Consider social media, like Instagram or TikTok’s “for you page” or Facebook or Twitter’s newsfeed. The algorithms that determine what to show are complex (and proprietary!) but a large part of the algorithms’ objective is engagement: the number of clicks, views, or re-posts. For instance, this focus on engagement can create an “echo chamber” where individual users solely see content that aligns with their political ideology, thereby maximizing the positive engagement with each post. But the impact of social media feedback loops spreads beyond politics: researchers have explored how similar feedback loops exist for mental health conditions such as eating disorders. If someone finds themselves in this area of social media, it’s likely because they have, or have risk factors for, an eating disorder, and seeing pro-eating disorder content can drive engagement, but ultimately be very bad for mental health.

Consider the following questions:

  • Why do social media companies optimize for engagement?
  • What would be an alternative optimization target? How would the outcomes differ, both for users and for the companies’ profits?

Understanding bias

The term “bias” is overloaded, and can have the following definitions:

  • (Statistical) bias: the tendency of an algorithm to produce one solution over another, even though some alternatives may be just as good, or better. Statistical bias can have multiple sources, which we’ll get into below.
  • (Social) bias: outcomes are unfair to one or more social groups. Social bias can be the result of statistical bias (i.e., an algorithm giving preferential treatment to one social group over others), but can also occur outside of a machine learning context.

Sources of statistical bias

Algorithmic bias

Algorithmic bias is the tendency of an algorithm to favor one solution over another. Algorithmic bias is not always bad, and may sometimes be encoded for by algorithm developers. For instance, linear regression with L0-regularization displays algorithmic bias towards sparse classifiers (i.e., classifiers where most weights are 0). This bias may be desirable in settings where human interpretability is important.
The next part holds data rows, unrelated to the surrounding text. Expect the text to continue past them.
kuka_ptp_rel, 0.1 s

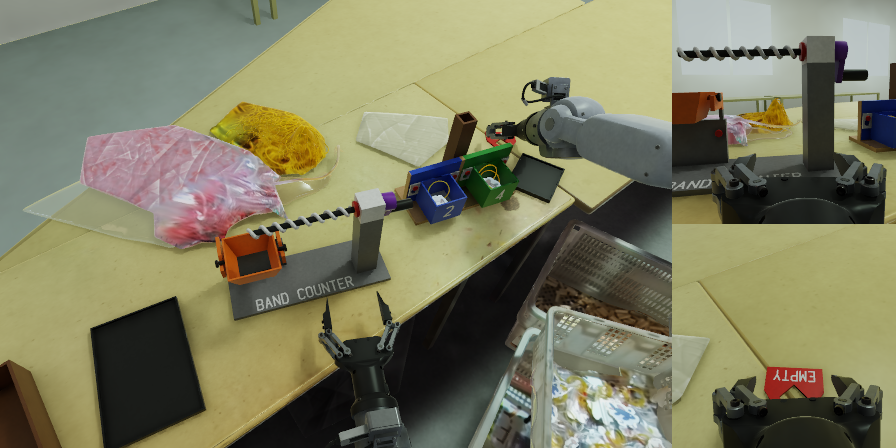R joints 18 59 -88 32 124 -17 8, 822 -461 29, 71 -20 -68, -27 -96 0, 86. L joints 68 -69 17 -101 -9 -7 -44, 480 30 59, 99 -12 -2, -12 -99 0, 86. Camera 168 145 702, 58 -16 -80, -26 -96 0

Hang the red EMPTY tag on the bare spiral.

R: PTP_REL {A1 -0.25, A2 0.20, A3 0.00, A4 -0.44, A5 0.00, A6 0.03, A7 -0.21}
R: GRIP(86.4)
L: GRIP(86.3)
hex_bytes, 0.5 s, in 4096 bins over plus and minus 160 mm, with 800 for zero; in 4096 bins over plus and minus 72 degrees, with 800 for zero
But algorithmic bias can also occur unintentionally: for instance, if there is data bias (described below), this may lead algorithm developers to select an algorithm that is ill-suited to underrepresented groups. Then, even if the data bias is rectified, sticking with the original algorithm choice may not fix biased outcomes.

Data bias:

Data bias is when the available training data is not accurate or representative of the target population. Data bias is extremely common (it’s often hard to collect perfectly-representative, and perfectly-accurate data), and care arise in multiple ways:

  • Measurement error - if a tool is not well calibrated, measurements taken by that tool won’t be accurate. Likewise, human biases can lead to measurement error, for instance, if people systematically over-report their height on dating apps, or if doctors do not believe patient’s self-reports of their pain levels.
  • Response bias - for instance, when conducting a survey about customer satisfaction, customers who had very positive or very negative experiences may be more likely to respond.
  • Representation bias - the data is not well representative of the whole population. For instance, doing clinical trials primarily on white men means that women and other races are not well represented in data.
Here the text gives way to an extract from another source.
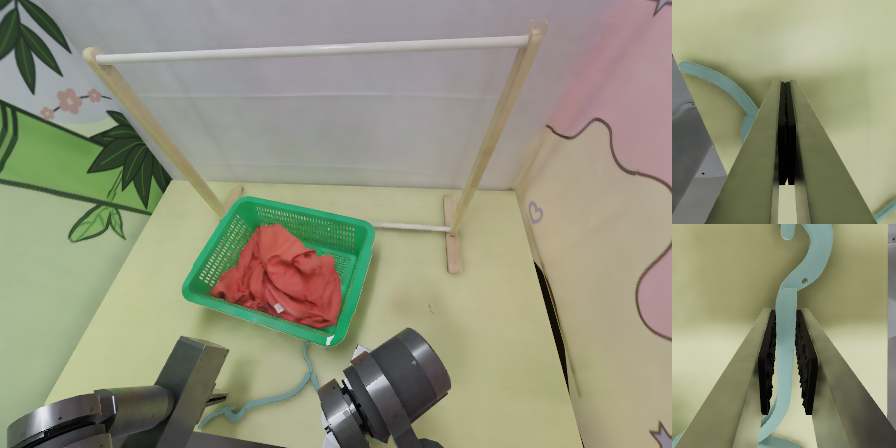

Through the rest of this lesson, if we use the term “bias” without any additional context, we will be referring to social bias that stems from statistical bias.

Case Study

With a partner or small group, choose one of the three case study options. Read or watch individually, then discuss as a group how bias manifested in the training data, and what strategies could correct for it.
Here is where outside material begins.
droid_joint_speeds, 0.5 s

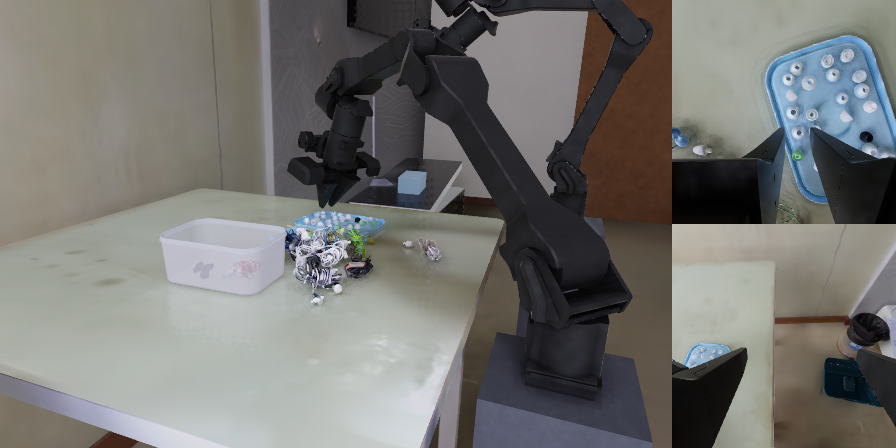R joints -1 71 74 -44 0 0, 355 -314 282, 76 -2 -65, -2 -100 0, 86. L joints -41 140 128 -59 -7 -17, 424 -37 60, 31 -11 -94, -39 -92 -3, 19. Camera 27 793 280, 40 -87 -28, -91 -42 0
After the discussion, share with the whole workshop what you discussed.

  1. Predictive policing
  2. Facial recognition (video, 5 min.)
  3. Amazon hiring tool

Key Points

  • Some tasks are not appropriate for machine learning due to ethical concerns.
  • Machine learning tasks should have a valid prediction target that maps clearly to the real-world goal.
  • Training data can be biased due to societal inequities, errors in the data collection process, and lack of attention to careful sampling practices.
  • “Bias” also refers to statistical bias, and certain algorithms can be biased towards some solutions.